The Nine Lives Hypothesis, or Why Schrödinger’s Cat Can Never Die

Today’s story was inspired by my recent Sciency Words post on Schrödinger’s cat.  I cannot emphasize enough that this story is not meant to be taken seriously.

It is often said that anyone who claims to understand quantum mechanics is either lying or delusional.  In 1935, world-renounced physicist Erin Schrödinger proposed an experiment to demonstrate the true absurdity of all things quantum.  The experiment came to be known as Schrödinger’s cat. Now today, despite the vehement protests of animal rights groups, researchers at Omni-Science Laboratories have conducted the first ever real world test of the Schrödinger’s cat experiment.

A cat is placed inside a test chamber, along with a sample of cesium-131, a radioactive isotope.  A contraption within the test chamber will either kill the cat or spare the cat’s life, depending on what that cesium isotope does.  If the cesium undergoes radioactive decay, the cat will die.  In not, the cat will live.  The conditions of the experiment are so devised that the cat should have an even 50/50 chance at survival.

But according to the bizarre laws of the quantum world—the world of atoms, including radioactive cesium atoms—nothing is real unless it is being observed.  In the absence of an observer, anything and everything that can happen does happen, all at once, all jumbled together in a coexistent meta-state.

And so once the test chamber is sealed and its contents can no longer be observed, the laws of quantum mechanics should take over. The cesium isotope simultaneously does and does not decay.  The killing apparatus simultaneously has and has not been triggered. The cat simultaneously is and is not dead.  And so the situation should remain, until the scientists reopen the test chamber and observe its contents.

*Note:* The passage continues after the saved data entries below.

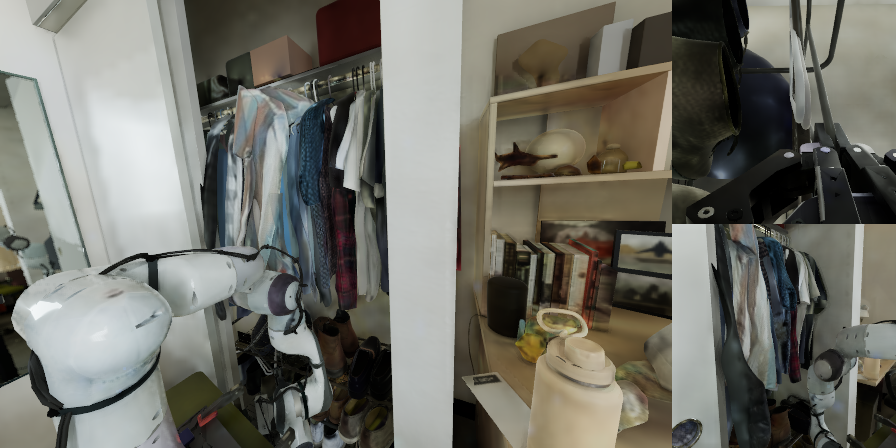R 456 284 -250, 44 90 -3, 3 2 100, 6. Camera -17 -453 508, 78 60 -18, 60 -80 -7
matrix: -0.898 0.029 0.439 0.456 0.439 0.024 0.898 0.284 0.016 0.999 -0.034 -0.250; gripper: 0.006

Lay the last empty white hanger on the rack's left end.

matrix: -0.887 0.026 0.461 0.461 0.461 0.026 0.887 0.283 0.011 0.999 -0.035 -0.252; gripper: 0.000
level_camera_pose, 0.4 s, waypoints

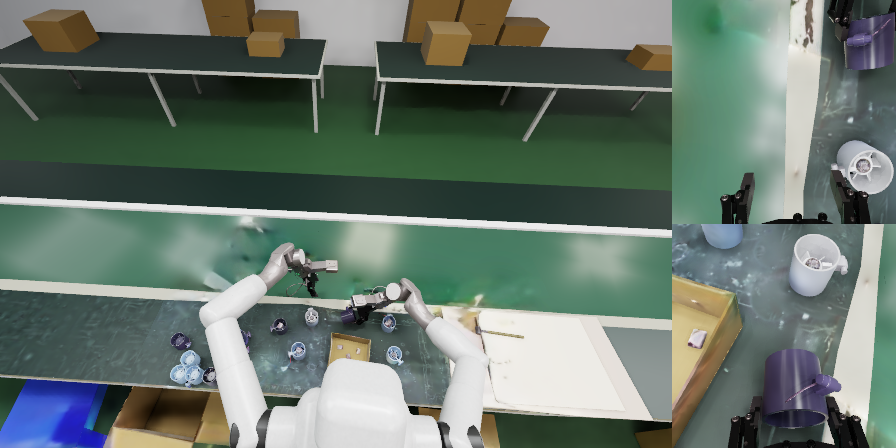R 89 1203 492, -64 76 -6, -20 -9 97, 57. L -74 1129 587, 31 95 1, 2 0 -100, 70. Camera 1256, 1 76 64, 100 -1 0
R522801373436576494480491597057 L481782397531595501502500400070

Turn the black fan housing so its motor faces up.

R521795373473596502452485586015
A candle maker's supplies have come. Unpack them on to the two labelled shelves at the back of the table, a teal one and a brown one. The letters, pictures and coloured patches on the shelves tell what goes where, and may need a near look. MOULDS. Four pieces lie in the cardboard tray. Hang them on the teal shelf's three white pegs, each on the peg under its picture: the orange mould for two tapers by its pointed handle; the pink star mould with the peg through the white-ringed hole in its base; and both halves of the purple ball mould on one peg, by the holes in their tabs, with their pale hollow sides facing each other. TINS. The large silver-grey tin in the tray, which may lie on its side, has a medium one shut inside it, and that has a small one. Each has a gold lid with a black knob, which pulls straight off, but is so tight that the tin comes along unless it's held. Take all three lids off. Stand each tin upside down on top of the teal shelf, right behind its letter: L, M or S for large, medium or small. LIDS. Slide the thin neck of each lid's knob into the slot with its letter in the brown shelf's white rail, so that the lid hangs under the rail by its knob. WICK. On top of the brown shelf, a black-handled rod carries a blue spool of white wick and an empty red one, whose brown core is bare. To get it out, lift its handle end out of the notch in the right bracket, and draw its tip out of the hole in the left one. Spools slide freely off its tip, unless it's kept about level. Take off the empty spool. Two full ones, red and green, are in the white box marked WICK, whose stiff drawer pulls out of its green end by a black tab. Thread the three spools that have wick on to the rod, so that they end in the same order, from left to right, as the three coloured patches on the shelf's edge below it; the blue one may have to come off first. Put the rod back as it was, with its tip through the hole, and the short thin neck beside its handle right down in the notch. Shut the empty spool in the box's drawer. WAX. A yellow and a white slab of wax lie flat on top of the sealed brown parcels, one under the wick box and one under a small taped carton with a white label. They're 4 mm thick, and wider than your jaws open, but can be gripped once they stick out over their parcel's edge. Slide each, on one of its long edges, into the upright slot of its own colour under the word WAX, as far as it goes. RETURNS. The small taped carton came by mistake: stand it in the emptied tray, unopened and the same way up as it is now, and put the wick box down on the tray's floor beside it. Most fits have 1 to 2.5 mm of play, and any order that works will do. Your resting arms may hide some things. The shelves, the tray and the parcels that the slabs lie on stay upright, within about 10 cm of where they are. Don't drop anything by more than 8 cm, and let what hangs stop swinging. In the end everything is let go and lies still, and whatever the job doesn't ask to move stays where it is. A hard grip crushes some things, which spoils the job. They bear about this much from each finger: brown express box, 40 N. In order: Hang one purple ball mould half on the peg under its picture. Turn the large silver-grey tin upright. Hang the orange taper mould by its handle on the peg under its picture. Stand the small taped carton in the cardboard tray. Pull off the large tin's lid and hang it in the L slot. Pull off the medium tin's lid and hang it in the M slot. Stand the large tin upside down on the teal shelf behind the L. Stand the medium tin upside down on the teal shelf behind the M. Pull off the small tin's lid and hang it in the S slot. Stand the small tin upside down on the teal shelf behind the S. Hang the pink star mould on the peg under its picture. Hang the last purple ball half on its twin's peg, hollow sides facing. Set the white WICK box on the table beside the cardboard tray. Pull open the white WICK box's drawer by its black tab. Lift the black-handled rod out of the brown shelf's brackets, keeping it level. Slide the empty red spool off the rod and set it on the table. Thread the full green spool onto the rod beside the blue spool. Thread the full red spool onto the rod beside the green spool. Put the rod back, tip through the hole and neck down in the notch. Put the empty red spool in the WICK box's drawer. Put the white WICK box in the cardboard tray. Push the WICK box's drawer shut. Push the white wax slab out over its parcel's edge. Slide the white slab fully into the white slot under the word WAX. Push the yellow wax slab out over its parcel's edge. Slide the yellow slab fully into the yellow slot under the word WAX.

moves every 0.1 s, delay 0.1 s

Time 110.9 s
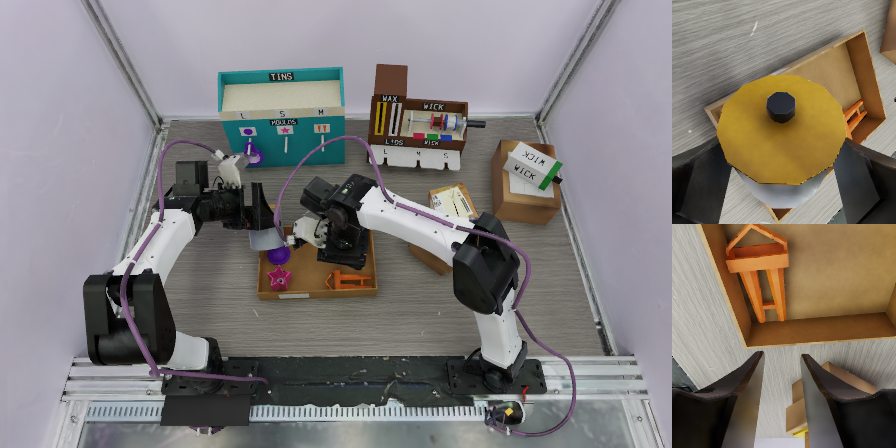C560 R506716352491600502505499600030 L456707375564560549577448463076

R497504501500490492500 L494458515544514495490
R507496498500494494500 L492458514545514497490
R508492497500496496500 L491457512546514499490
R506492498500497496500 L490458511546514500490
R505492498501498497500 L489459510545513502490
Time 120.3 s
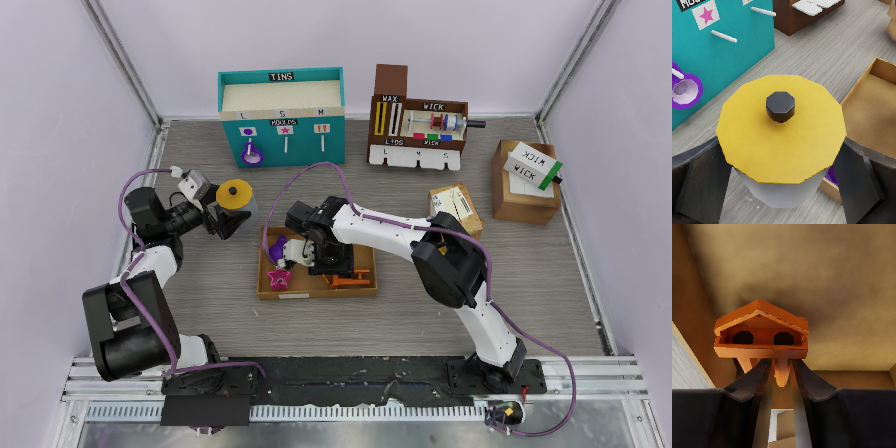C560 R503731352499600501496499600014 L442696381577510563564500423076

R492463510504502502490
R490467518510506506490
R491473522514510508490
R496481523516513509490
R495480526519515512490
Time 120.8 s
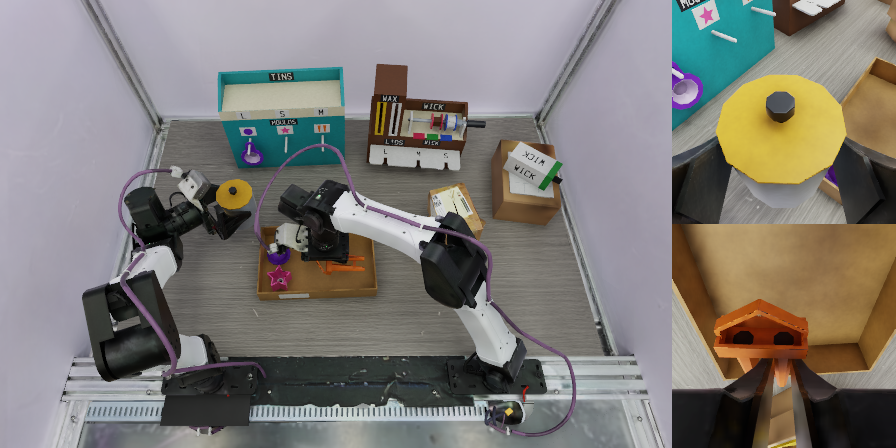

Researchers at Omni-Science originally intended to run the experiment only a dozen times, but the test results were so surprising and so confusing that additional tests were warranted.  In total, 63 cats were put through the experiment.  And to the astonishment of everyone involved, all 63 cats survived.

“We’re at a loss to explain it,” says Dr. D.C. Bakshali, principal investigator on the Schrödinger’s cat project.  “Statistically speaking, roughly half the cats should have died, and half should have survived.  But the survival rate was 100%.  We didn’t lose one cat.  Not one!”

Several hypotheses have been proposed to explain these surprising results.  One possibility is being referred to as the nine lives hypothesis.  Since cats are said to have nine lives, perhaps whenever a cat dies in the test chamber it immediately resurrects itself.  Although this notion was initially suggested as a joke, one Omni-Science researcher latched onto the idea and even proposed a mechanism that may explain how unobserved cats are able to continuously revive themselves.

“Even in the 1930’s,” says Dr. Haru Hoshiko, “it was pointed out that a cat is perfectly capable of observing itself.  But has it not occurred to anyone that only living cats are able to make such observations?”

Hoshiko goes on to explain: “So long as Schrödinger’s cat remains alive, it observes itself as living.  The moment it dies, however, there is no longer an observer present.  The laws of quantum mechanics reign once more, the cesium has once again simultaneously decayed and not decayed, and thus the cat is once again simultaneously dead and alive. But the living version of the cat is capable of observing itself to be alive, causing the superposition to collapse.  Thus, Schrödinger’s cat can never die!”

According to Hoshiko, the nine lives hypothesis should more accurately be called the infinite lives hypothesis, as there is no theoretical limit to how many times a cat—or any other animal, for that matter—would be able to revive itself in this manner.  Hoshiko’s paper on the subject has been accepted for publication in Nature.

Needless to say, the results of the Schrödinger’s cat experiment have profound implications for our understanding of quantum mechanics and, indeed, the nature of reality itself.